In My “Glee” Tribute to Lou Reed Episode

In my “Glee” Tribute to Lou Reed Episode, I’m the new kid everyone is talking about in school because I used to be in a successful boy band, but I quit after seeing a photo of Justin Timberlake wearing his hair in cornrows.

So everyone is wondering if I’m going to join the New Directions glee club and why the heck I’m living in Lima, Ohio. But I’m that tall, really good-looking, silent type, so I’m not saying anything.

I’m in the school cafeteria when Tina Cohen-Chang says, “Hey, Jon, I hear you’re a great singer. Are you going to join New Directions?”

I shake my head no.

“Why not? We’re great!”

I shrug. I really don’t want to go there.

“That’s not an answer. Have you heard us?”

“Of course I have. Look, you guys have had gay kids, a kid in a wheelchair, and you even had a quarterback, but where is your alterna-misfit like me, who hates half the music you sing? How am I gonna fit in?”

“It’s so easy to be a hater, Jon. What do you think we should be doing?”

And then, on the soundtrack, these two bass notes glissando from G to C and then slide back again. You know the song. Everyone does. And I say, “Holly came from Miami, F-L-A…”

So I lead a killer version of Lou’s drag-queen classic, “Take a Walk on the Wild Side,” mincing down the food line, turning myself into one of his characters, tonging a heap of spaghetti over my head, holding cantaloupes to my chest, and applying ketchup for lipstick.
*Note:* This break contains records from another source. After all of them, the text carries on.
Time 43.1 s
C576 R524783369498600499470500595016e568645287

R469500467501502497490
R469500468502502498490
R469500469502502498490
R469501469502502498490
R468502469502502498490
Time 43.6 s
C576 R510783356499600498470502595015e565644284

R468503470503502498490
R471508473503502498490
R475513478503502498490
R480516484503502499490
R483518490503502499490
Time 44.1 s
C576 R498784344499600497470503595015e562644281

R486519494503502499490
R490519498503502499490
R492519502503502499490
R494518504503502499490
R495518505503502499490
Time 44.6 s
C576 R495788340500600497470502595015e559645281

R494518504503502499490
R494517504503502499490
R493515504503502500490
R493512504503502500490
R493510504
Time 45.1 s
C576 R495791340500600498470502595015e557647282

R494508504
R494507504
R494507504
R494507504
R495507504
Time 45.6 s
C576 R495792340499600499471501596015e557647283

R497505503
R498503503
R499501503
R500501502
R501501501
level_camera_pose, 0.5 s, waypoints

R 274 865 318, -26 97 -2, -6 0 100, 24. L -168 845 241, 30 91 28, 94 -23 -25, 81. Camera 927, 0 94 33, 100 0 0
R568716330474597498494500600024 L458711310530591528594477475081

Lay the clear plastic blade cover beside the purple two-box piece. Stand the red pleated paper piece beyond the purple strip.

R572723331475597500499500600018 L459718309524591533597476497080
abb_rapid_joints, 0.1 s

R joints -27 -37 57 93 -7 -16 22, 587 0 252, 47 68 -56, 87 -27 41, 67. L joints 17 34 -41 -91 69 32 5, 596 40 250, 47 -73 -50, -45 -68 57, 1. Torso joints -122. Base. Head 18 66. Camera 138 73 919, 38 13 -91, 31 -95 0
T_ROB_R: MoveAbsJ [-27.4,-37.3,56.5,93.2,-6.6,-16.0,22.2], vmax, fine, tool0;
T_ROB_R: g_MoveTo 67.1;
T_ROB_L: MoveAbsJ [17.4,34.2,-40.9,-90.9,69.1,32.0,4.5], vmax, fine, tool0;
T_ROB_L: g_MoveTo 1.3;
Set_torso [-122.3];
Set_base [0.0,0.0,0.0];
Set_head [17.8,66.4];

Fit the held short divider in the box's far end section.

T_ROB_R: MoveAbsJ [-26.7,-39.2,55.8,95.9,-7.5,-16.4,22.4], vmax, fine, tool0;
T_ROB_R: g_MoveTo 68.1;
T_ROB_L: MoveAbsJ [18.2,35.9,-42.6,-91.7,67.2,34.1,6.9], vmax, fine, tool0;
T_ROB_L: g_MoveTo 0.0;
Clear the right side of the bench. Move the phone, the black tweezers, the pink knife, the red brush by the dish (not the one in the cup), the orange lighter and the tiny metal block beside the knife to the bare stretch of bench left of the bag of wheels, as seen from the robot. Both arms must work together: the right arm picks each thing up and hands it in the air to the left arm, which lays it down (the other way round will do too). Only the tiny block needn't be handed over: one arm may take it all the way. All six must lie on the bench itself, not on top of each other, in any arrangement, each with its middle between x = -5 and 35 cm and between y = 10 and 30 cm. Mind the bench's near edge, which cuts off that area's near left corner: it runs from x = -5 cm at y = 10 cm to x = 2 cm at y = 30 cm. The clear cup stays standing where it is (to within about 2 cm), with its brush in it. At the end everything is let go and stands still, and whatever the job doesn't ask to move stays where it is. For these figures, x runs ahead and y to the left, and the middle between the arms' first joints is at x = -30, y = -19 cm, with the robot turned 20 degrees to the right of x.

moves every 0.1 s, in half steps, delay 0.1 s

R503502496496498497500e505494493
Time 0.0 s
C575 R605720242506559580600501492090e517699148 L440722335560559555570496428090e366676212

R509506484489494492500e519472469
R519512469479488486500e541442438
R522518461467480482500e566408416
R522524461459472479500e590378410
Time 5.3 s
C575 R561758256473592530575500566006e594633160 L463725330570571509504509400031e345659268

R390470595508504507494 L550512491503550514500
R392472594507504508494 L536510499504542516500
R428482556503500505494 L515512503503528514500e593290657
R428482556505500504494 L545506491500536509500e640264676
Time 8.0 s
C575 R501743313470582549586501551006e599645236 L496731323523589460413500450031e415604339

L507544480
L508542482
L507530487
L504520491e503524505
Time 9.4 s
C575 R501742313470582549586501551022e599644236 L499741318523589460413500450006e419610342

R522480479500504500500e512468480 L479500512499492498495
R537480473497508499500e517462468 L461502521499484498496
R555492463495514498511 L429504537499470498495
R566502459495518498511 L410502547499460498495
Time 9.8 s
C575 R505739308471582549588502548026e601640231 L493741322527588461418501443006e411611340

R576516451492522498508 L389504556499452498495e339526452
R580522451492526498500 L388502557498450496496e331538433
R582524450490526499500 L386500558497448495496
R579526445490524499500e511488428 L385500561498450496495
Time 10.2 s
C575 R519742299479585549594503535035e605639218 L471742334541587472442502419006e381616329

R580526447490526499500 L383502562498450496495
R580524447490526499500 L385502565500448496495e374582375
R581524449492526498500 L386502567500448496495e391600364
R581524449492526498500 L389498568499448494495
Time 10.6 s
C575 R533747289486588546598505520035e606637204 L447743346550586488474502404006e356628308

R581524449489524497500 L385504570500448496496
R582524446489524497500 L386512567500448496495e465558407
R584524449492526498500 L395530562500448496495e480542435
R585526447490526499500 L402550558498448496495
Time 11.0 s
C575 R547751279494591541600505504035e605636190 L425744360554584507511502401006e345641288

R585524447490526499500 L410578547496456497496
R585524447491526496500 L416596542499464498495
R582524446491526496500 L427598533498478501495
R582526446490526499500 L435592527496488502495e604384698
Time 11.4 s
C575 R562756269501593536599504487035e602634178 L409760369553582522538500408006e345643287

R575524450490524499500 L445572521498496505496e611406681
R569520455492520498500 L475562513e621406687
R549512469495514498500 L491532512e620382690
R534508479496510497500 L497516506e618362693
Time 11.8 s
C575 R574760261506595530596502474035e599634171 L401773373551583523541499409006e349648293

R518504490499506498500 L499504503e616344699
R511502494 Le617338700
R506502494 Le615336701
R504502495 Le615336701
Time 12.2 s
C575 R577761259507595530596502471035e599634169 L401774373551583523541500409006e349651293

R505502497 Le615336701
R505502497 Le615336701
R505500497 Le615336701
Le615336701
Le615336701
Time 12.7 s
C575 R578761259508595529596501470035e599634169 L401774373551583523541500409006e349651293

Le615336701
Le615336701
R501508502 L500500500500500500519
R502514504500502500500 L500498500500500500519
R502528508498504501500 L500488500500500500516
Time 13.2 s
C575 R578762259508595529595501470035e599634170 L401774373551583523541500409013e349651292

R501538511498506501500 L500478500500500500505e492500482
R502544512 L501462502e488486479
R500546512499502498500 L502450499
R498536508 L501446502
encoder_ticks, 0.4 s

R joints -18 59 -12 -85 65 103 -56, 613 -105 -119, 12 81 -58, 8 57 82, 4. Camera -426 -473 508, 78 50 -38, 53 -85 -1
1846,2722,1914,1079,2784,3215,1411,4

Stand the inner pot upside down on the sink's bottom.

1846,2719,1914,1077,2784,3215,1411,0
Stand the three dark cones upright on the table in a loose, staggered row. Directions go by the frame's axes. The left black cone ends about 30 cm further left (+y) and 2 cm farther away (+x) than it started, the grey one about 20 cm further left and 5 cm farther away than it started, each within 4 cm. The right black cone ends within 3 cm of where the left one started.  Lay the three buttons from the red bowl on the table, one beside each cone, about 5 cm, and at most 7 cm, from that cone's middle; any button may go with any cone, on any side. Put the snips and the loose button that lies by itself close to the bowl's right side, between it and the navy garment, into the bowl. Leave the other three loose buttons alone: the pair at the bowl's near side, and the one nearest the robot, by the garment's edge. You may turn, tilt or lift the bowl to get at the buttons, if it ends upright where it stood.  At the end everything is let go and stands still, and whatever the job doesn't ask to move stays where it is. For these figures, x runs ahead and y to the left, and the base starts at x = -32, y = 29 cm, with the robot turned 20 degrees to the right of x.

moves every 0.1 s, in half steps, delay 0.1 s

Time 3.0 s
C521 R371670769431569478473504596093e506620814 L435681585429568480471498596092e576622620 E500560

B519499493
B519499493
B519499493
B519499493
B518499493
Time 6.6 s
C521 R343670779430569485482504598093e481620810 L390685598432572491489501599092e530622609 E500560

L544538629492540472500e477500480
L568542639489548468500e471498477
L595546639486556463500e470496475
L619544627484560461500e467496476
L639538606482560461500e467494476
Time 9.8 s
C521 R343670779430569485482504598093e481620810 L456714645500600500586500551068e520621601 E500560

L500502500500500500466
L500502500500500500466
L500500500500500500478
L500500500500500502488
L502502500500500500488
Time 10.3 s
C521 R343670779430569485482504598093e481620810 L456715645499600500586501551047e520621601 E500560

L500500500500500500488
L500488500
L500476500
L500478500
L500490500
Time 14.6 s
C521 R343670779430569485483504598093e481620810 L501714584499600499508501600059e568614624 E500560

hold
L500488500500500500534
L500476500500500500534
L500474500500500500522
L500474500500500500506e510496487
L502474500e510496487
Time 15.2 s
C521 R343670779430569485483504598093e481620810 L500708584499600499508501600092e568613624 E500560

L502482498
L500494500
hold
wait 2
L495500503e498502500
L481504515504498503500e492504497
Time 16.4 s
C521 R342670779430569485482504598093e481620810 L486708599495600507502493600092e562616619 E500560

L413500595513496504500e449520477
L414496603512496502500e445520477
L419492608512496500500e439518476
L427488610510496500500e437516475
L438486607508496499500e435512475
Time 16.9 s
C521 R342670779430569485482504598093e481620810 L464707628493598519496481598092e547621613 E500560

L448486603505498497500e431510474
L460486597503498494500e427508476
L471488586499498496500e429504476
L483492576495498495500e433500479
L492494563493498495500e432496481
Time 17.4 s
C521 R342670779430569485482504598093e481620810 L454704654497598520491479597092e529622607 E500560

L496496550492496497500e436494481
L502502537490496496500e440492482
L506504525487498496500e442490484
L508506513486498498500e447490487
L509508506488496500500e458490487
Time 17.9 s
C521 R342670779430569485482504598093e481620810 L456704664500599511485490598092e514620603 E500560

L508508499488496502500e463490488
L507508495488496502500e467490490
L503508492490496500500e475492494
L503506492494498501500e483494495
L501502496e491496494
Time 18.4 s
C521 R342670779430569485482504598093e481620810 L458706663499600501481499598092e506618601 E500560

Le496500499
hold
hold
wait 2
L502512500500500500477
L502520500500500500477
I even cue the food-service workers: “And all the colored girls go, ‘Doo do doo do doo doo di doo do doo do doo do di doo.’ ” Then Mercedes and Santana, who are visiting because it’s alumni day, join in. The whole cafeteria cheers when we finish.

I go to the bathroom in my “Glee” Tribute to Lou Reed Episode, so I can wash off the ketchup and get the spaghetti out of my hair, and Tina comes in to tell me how awesome I was. She says I should attend the next New Directions rehearsal and try it out. Maybe I can even give them an edge. Then, because we’re in the bathroom and looking at ourselves, she sings “I’ll Be Your Mirror,” which is like a song that, like, everyone name-checks as great and sensitive. And, even though I’m tall, dark, and mysterious, my eyes get watery for a second, but I wipe them really quickly.

At rehearsal, the kids are all talking about me. It’s like “Waiting for Godot.” Will I show up or not? Artie (the kid in the wheelchair), Blaine (a gay kid), and Marley (a new girl) decide to go looking for me and roam through the halls singing “I’m Waiting for the Man” and doing cartwheels and splits, and even a wheelchair wheelie. It’s so upbeat you could almost forget it’s a song about scoring heroin.

When I finally show up, I say I’ll try out on one condition.

“Anything!” Blaine says.

“I want us to sing a two-minute version of ‘Metal Machine Music, Part 1.’ ”

“No! Don’t do it!” It’s Rachel, back from Julliard for alumni day. “I know a former student who heard a performance of it at Columbia University and went nuts. It’s pure noise.”

“Well, that’s my requirement,” I say. “The club is called New Directions, right?”

“But the new direction isn’t insanity!” says Rachel, who has had a really hard time this year. “Listen, you guys, I love you all. But don’t do it. It’s like a… a descent into madness.”

Rachel is tearful and pleading. And I feel a little like a jerk in my “Glee” Tribute to Lou Reed Episode, but I say what I have to: “Art isn’t always beautiful, man.”

The principal, Sue Sylvester, who is played by the awesome Jane Lynch, storms in. “Rachel! What’s wrong?” she says.

Artie rats me out: “He wants to sing ‘Metal Machine Music.’ ”

Sue gasps in horror. “Look what you’ve done with your horrible, hateful music,” she says to me. “Get out of here, Mister Misery Guts!”

I stand up. I weigh three choices. If we were off screen and out of character, I would definitely sing her “Sweet Jane.” But we are in character, so I consider wooing Sue with “Pale Blue Eyes,” which is my personal favorite Lou song. But then I think, Duh, this is “Glee,” so I launch into “I Love You, Suzanne.” It’s a fabulous, finger-snapping version that makes you want to dance. The “Glee” gang loves it, and by the end even Sue is making goo-goo eyes at me.

“We don’t have to do ‘Metal Machine Music,’ ” I say, walking over to Rachel. “Rachel, are you okay?”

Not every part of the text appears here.